FIG. 2 shows an observed contour moire fringe image of the object surface. Each numerical value below the image in FIG. 2 indicates the disk moving distance (μm). When the object to be measured is moved in a direction away from the lattice plane as shown in FIG. 2, the moire fringes appearing on the object surface move, and the object surface of the embodiment has a mainly concave shape. Can be determined. Further, as shown in FIG. 3, when the moiré fringes obtained in the observation of the embodiment of FIG.
The amount of unevenness at m intervals can be measured.

[0012]

As described above, according to the measuring method of the present invention, irregularities on the surface of the object to be measured can be determined, and the amount of the irregularities can be measured with an accuracy equal to or less than the interval between moire fringes.

[Brief description of the drawings]

FIG. 1 shows the configuration of a measuring device using the measuring method of the present invention.

FIG. 2 is a contour moire fringe image of an object surface observed by the method of the present invention.

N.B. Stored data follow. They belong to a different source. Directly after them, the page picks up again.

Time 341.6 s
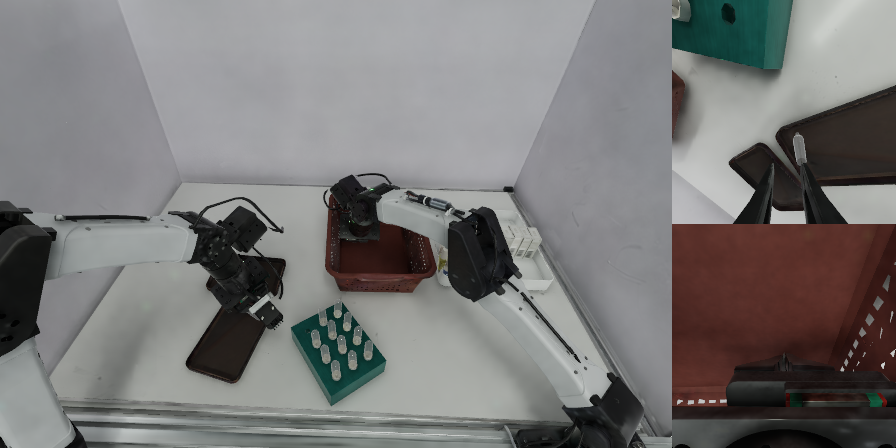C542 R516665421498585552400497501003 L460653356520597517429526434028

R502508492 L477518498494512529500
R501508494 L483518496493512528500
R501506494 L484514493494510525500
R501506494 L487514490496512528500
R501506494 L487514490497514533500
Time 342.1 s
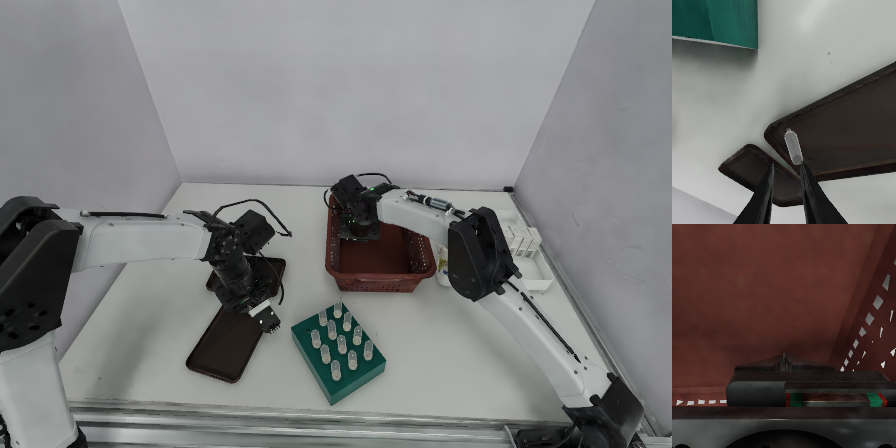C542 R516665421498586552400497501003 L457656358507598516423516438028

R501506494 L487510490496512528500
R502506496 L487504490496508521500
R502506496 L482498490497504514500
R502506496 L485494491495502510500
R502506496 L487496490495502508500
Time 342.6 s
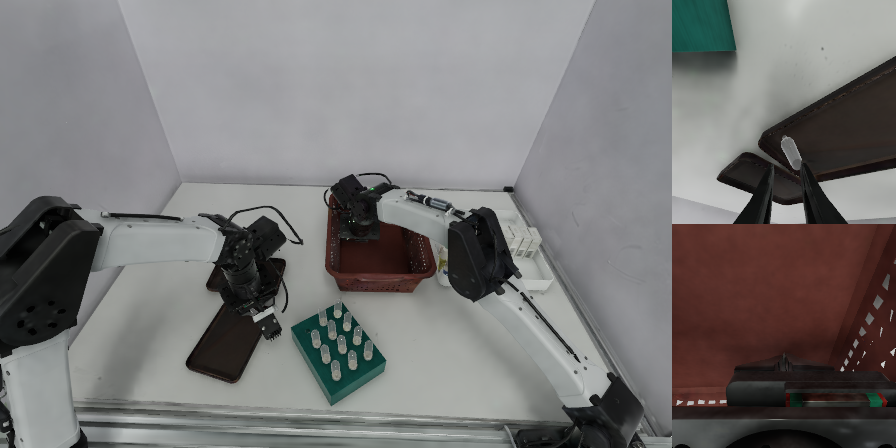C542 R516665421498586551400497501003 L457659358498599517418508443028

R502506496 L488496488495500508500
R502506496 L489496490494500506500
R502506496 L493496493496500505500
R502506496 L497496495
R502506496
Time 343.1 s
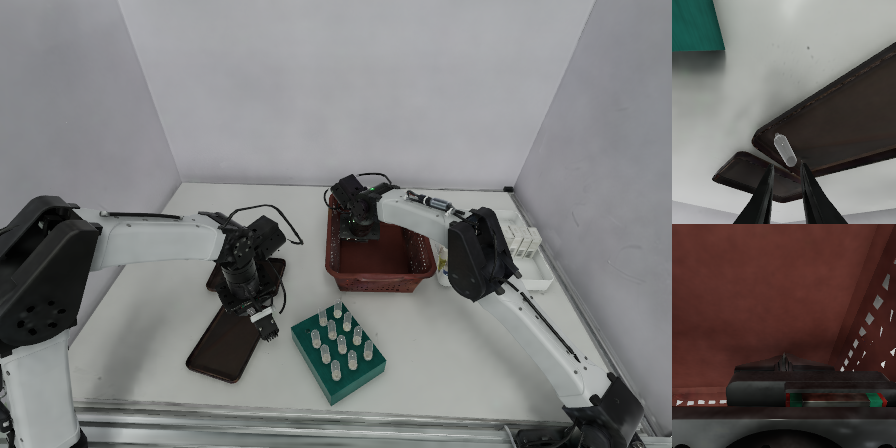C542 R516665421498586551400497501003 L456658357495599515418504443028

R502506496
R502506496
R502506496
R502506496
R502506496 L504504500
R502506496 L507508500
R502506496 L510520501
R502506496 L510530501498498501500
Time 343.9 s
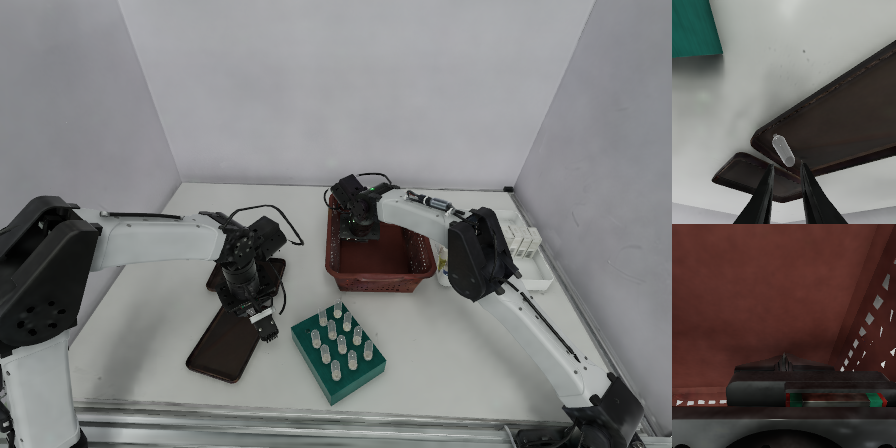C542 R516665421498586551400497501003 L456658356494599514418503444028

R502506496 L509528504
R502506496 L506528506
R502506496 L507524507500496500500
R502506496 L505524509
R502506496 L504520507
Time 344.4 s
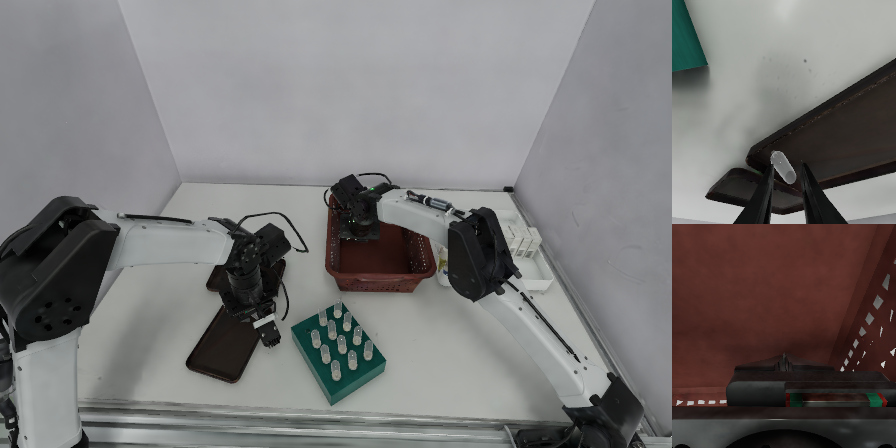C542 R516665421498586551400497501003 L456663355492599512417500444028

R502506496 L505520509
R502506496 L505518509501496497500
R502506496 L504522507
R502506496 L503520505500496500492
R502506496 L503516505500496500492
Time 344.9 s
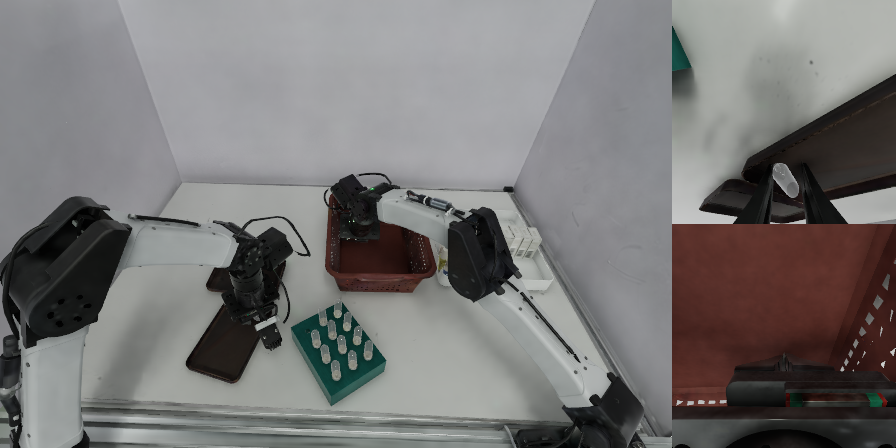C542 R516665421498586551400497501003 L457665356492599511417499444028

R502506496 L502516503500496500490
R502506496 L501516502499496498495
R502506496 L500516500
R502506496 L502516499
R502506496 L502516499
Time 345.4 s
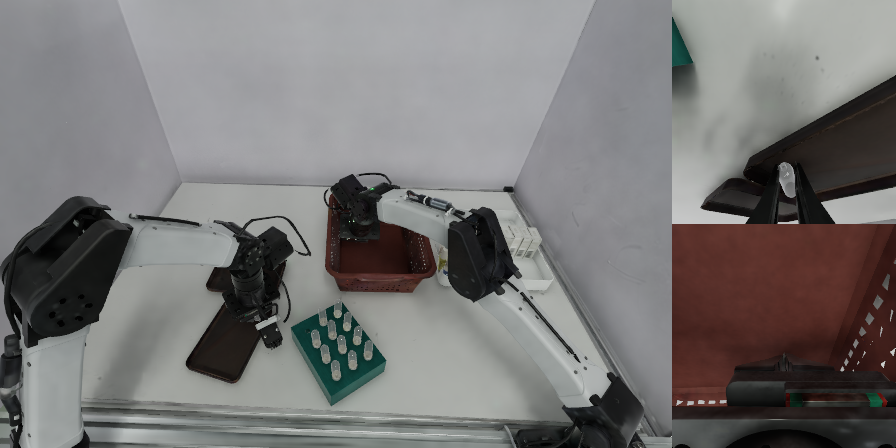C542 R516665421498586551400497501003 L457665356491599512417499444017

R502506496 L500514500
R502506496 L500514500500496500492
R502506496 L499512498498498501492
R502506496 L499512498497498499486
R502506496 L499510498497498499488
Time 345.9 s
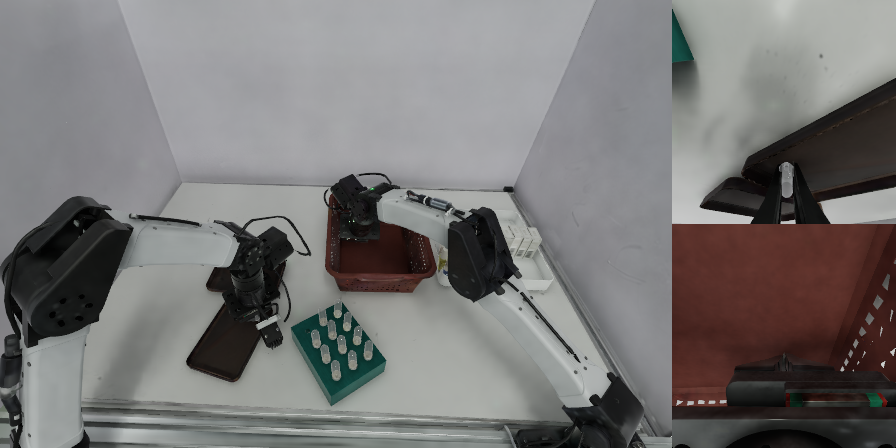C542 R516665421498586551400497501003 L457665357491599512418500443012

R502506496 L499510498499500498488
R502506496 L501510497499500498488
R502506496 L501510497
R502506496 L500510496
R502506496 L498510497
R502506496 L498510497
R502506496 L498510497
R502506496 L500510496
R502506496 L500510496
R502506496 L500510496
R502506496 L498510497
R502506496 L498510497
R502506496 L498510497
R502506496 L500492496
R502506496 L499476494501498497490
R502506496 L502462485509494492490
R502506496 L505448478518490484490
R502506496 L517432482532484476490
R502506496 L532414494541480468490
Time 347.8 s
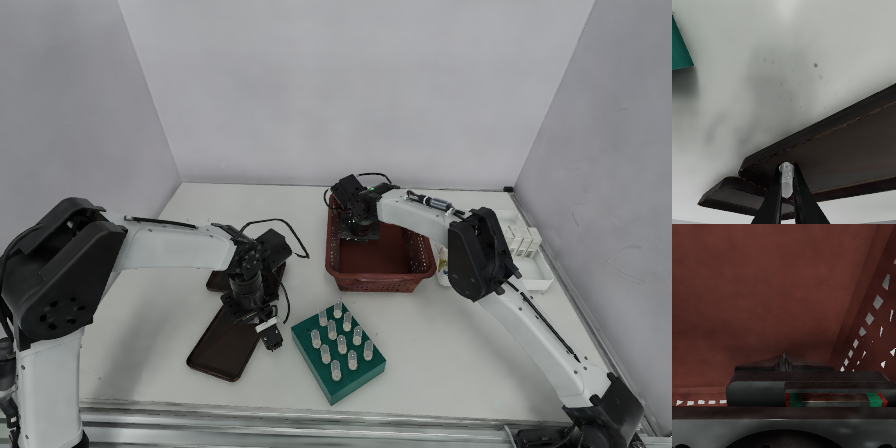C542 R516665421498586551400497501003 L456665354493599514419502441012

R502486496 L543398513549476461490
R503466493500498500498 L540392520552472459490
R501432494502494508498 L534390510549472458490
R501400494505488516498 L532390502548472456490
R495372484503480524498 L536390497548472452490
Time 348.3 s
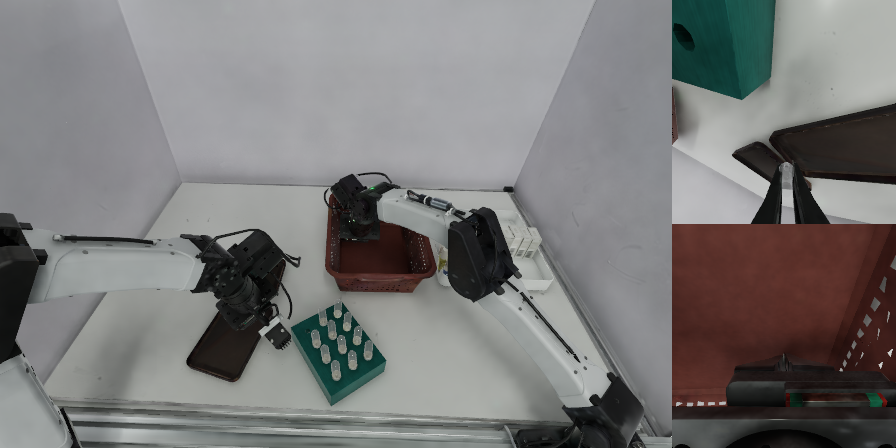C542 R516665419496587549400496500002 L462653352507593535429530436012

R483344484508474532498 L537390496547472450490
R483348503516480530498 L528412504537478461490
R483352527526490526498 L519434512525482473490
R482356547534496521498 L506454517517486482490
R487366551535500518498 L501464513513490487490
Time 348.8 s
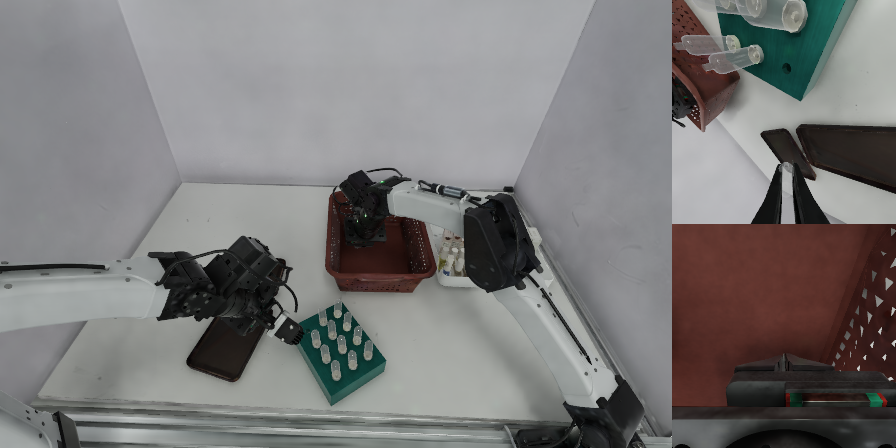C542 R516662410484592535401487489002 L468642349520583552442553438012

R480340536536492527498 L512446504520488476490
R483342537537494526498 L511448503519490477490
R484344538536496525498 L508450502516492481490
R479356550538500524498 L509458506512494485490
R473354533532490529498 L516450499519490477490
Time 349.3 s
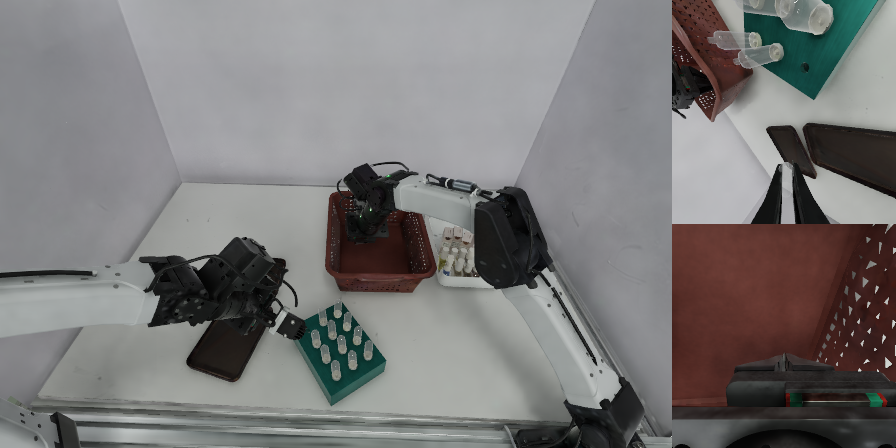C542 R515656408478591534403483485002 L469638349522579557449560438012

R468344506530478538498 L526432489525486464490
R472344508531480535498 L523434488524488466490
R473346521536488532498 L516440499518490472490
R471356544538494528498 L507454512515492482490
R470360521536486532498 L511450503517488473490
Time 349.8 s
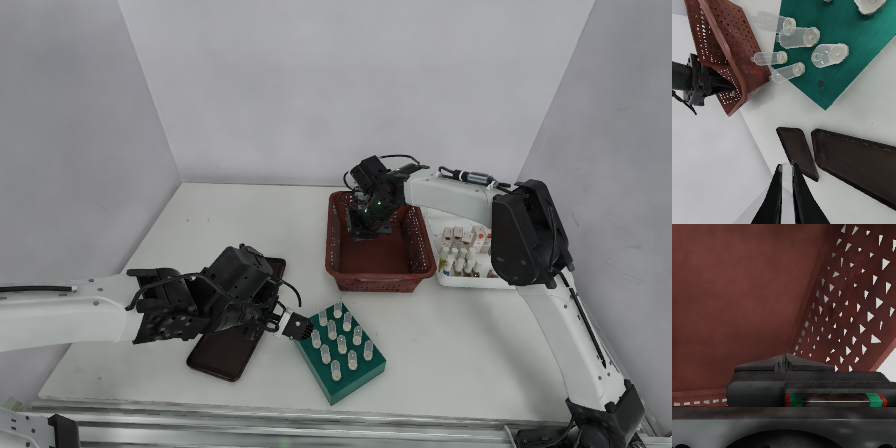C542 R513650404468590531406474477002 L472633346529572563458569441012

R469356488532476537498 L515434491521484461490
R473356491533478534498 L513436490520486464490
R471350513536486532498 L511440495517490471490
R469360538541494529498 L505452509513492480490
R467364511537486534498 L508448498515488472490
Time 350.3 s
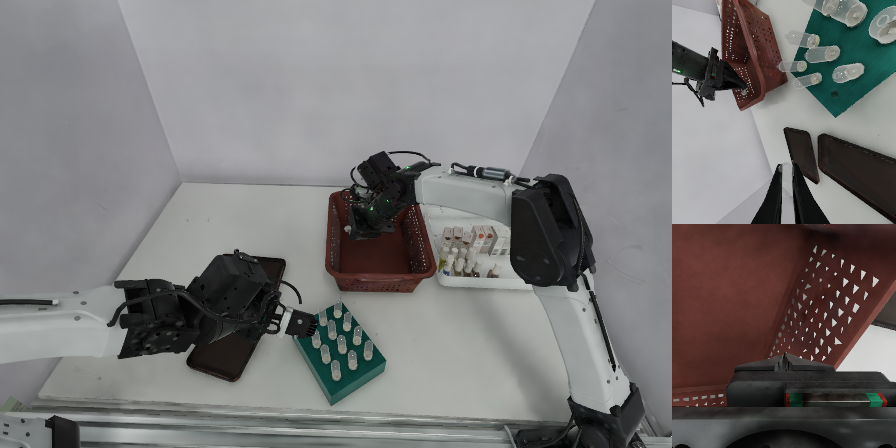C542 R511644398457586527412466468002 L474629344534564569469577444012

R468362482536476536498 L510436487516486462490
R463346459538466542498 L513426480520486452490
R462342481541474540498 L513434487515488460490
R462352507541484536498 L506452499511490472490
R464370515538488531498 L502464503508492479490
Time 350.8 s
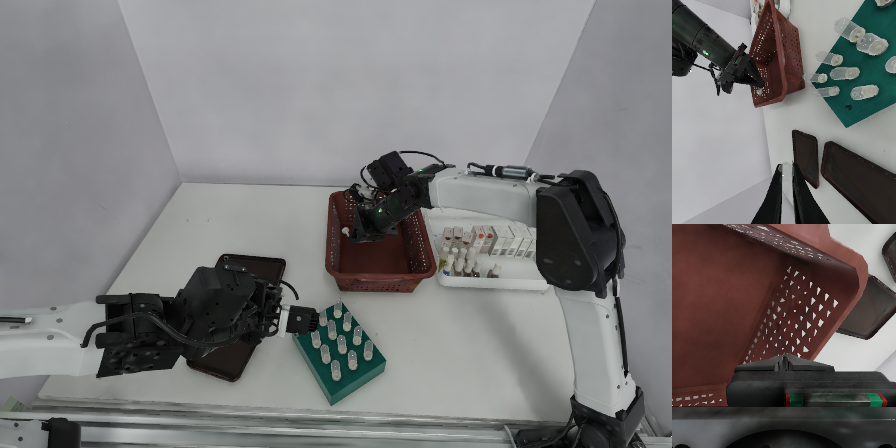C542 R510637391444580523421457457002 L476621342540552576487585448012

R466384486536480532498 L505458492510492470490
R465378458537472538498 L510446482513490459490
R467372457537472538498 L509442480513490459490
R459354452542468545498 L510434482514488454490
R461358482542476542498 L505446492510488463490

FIG. 3 shows relative contours of the object surface measured according to the present invention.

[Explanation of symbols]

 DESCRIPTION OF SYMBOLS 1 Laser light source 2 Beam expander 3 Lens 4 Planar grating 5 Object to be measured 6 Condensing lens 7 Polarizer 8 CCD camera 9 Holder with moving stage

Claims (2)

[Claims] 1. A shadow of a plane grating is projected on a surface of an object to be measured by light emitted from a point-like or slit-like light source,
In the method of obtaining this shadow at the observation point through the original grid and obtaining the object surface shape using the moire fringes generated by the shadow of the plane grid, moving the object to be measured in the vertical direction with respect to the grid plane of the plane grid A surface shape measuring method characterized in that irregularities on the surface of an object to be measured are determined by the method. 2. An object to be measured is moved in a direction perpendicular to a lattice plane of a plane grating, and an amount of irregularities on the surface of the object to be measured is determined by a contour moire fringe based on a movement amount of the object to be measured and a movement amount of the observed contour moire fringes. 2. The surface shape measuring method according to claim 1, wherein the measurement is performed with an accuracy equal to or less than the interval of.